Well. There’s a debate…

Well. There’s a debate at Hit and Run, but I don’t know about a libertarian one. The debate at Mises at least has to do with the plausible (though mistaken) view that principles of restitution entitle Ralph Horowitz to recover his share of the land. The debate at Hit and Run looks more like Jesse Walker and a couple of others valiantly trying to fend off a bunch of Constitutionalists and liberal Mussolinists, whose “libertarianism” amounts to the principled defense of whatever property entitlements the government happens to be passing around to the propertied classes.

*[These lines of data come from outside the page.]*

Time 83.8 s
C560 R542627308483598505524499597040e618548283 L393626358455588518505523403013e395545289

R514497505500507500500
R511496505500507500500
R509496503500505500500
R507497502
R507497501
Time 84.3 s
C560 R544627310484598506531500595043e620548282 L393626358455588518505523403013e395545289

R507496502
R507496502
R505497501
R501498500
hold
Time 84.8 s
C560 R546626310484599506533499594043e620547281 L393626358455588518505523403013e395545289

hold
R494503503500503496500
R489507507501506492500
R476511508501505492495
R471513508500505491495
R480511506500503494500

My favorite quote thus far comes from “Ayn Randian:” “But I am really just making the excellent point Woozle’s already made; you can do what you want with owned land, including not making use of it. The only reason anarchos invented this shady ‘mixing with labor’ was to thwart government title-granting abilities.” I just feel like twirling my mustache and cackling maniacally every time I read that.

Barbara, I agree with…

Barbara,

I agree with you that different rhetorical postures are appropriate to different circumstances. My point in quoting Garrison was to reply to Uzzah’s claim that “If you have to resort to the angry rhetoric to make your point, maybe its a point that doesn’t hold much water.” I think this is false, and obviously so. Sometimes it’s worth pulling punches to get a point across and sometimes what the matter deserves is more severity and harshness in our language. When that’s the case it does absolutely nothing to undermine or to delegitimize the point that you are making, whether or not it makes individual listeners more or less likely to agree with you. (As I take it you agree, from your comments.)

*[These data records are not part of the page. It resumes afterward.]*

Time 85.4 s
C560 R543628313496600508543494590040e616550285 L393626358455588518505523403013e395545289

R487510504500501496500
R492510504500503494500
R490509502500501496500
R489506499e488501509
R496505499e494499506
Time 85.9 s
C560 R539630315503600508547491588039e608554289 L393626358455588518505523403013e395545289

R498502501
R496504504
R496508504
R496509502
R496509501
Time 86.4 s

I also think it’s worth noting, though, that whatever sort of language is most conducive to persuading people, the point of feminist writing is not always to convince sexist men to become less sexist. Persuading more men (or for that matter more women) to become feminists is one way that feminism can make progress towards its goals, but it’s not the only way, and sometimes neither the most important nor the most beneficial.

I think the plausibility…

I think the plausibility of Volokh’s counter-example depends on the fact that it is clearly unjust to steal stuff from a store. Volokh adds a bunch of consequentialist worries (fewer people will own stores, etc.), but this is just hocus-pocus: the reason that government intervention is uncontroversially justified here is because property are uncontroversially at stake.

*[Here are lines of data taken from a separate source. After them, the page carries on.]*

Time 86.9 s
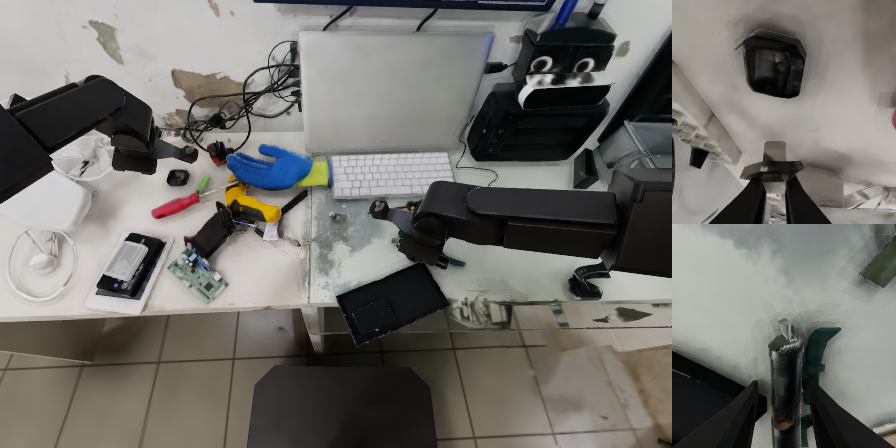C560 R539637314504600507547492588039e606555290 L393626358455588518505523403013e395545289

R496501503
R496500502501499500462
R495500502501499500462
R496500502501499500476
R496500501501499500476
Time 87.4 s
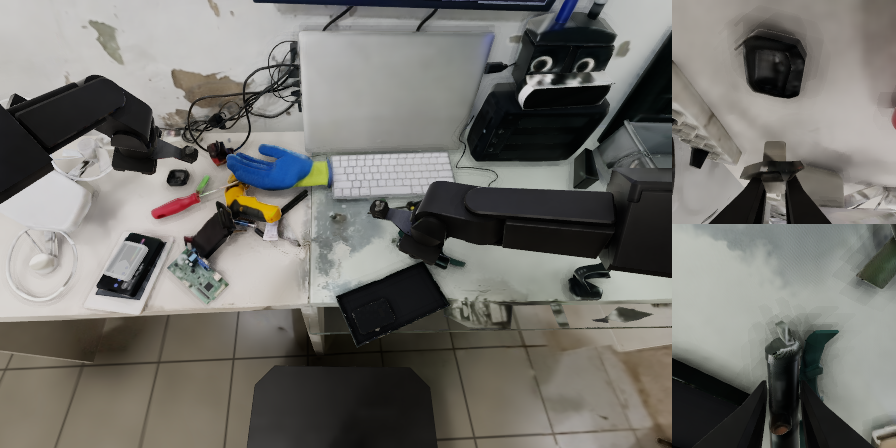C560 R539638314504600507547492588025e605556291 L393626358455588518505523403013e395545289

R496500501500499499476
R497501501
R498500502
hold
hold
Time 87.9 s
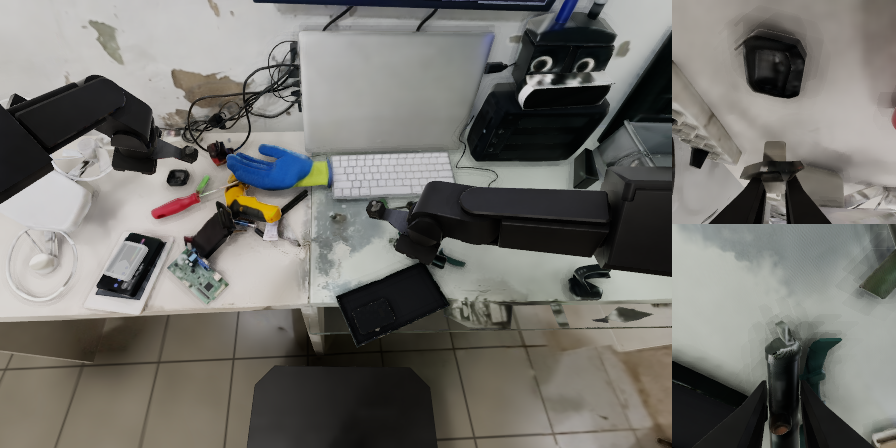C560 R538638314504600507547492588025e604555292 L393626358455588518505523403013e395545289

Now, if the anti-IP argument were just, “There are other business models available that free copying wouldn’t make unprofitable, so therefore the government shouldn’t prohibit free copying,” then it would of course beg the question in a rather crass way, and Volokh’s counter-argument would demonstrate that. But I’ve never heard the argument that Volokh makes used in that way. Rather, the dialectical context of the argument is always a response to protectionist arguments in favor of IP restrictions: “If we don’t have IP, then how ever will the movies get made / the musicians get paid / the drug research get done / etc.?” Answer: try a new business model; your broken business model is not my problem. This is a perfectly legitimate consequentialist response to the attempt at a consequentialist argument in favor of IP restrictions; it doesn’t address the justice of free copying, but that’s because it’s responding to an argument that explicitly disregarded questions of legitimate property rights in favor of a plea for protectionism.

Taken from the standpoint of justice, Volokh’s response here puts the argumentative cart before the argumentative horse.

And insofar as this and other points are intended solely as consequentialist replies to the argument, and not as appeals to justice, the entire argument depends on the presupposition that socialist calculation of the “right” levels of drug research, songs, movies, etc. is possible. Which it isn’t.